Michio Kaku: Is God a Mathematician? | Big Think
Some people ask the question of what good is math? What is the relationship between math and physics? Well, sometimes math leads. Sometimes physics leads. Sometimes they come together because, of course, there’s a use for the mathematics.
For example, in the 1600s, Isaac Newton asked a simple question: if an apple falls, then does the moon also fall? That is perhaps one of the greatest questions ever asked by a member of Homo sapiens since the six million years since we parted ways with the apes. If an apple falls, does the moon also fall? Isaac Newton said yes, the moon falls because of the Inverse Square Law. So does an apple. He had a unified theory of the heavens, but he didn't have the mathematics to solve the falling moon problem.
So what did he do? He invented calculus. So calculus is a direct consequence of solving the falling moon problem. In fact, when you learn calculus for the first time, what is the first thing you do? The first thing you do with calculus is you calculate the motion of falling bodies, which is exactly how Newton calculated the falling moon, which opened up celestial mechanics.
So here is a situation where math and physics were almost conjoined like Siamese twins, born together for a very practical question: how do you calculate the motion of celestial bodies? Then here comes Einstein asking a different question, and that is, what is the nature and origin of gravity? Einstein said that gravity is nothing but the byproduct of curved space.
So why am I sitting in this chair? A normal person would say I'm sitting in this chair because gravity pulls me to the ground, but Einstein said no, no, no, there is no such thing as gravitational pull; the earth has curved the space over my head and around my body, so space is pushing me into my chair. So to summarize Einstein's theory, gravity does not pull; space pushes.
But, you see, the pushing of the fabric of space and time requires differential calculus. That is the language of curved surfaces, differential calculus, which you learn in fourth year calculus. So again, here is a situation where math and physics were very closely combined, but this time math came first. The theory of curved surfaces came first. Einstein took that theory of curved surfaces and then imported it into physics.
Now we have string theory. It turns out that 100 years ago math and physics parted ways. In fact, when Einstein proposed special relativity in 1905, that was also around the time of the birth of topology, the topology of hyper-dimensional objects, spheres in 10, 11, 12, 26, whatever dimension you want, so physics and mathematics parted ways.

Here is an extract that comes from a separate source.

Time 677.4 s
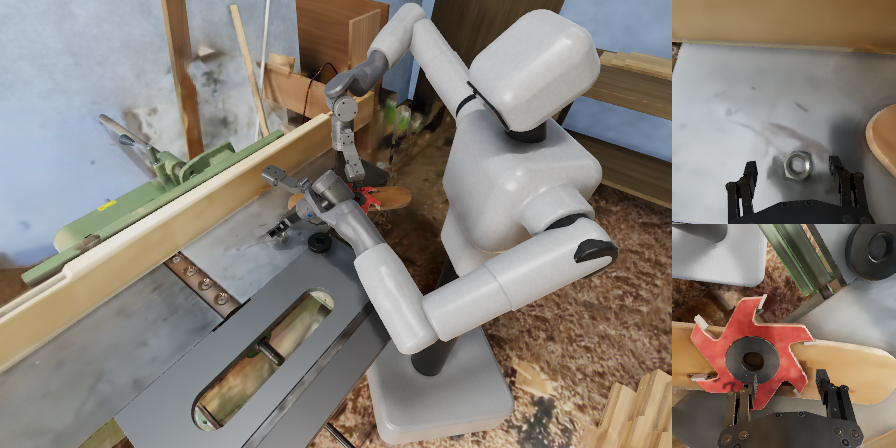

Math went into hyperspace and mathematicians said to themselves, aha, finally we have found an area of mathematics that has no physical application whatsoever. Mathematicians pride themselves on being useless. They love being useless. It's a badge of courage being useless, and they said the most useless thing of all is a theory of differential topology and higher dimensions.
Well, physics plotted along for many decades. We worked out atomic bombs. We worked out stars. We worked out laser beams, but recently we discovered string theory, and string theory exists in 10 and 11 dimensional hyperspace. Not only that, but these dimensions are super. They're super symmetric. A new kind of numbers that mathematicians never talked about evolved within string theory. That's how we call it “super string theory.”
Well, the mathematicians were floored. They were shocked because all of a sudden out of physics came new mathematics: super numbers, super topology, super differential geometry. All of a sudden we had super symmetric theories coming out of physics that then revolutionized mathematics, and so the goal of physics we believe is to find an equation perhaps no more than one inch long which will allow us to unify all the forces of nature and allow us to read the mind of God.
And what is the key to that one inch equation? Super symmetry, a symmetry that comes out of physics, not mathematics, and h...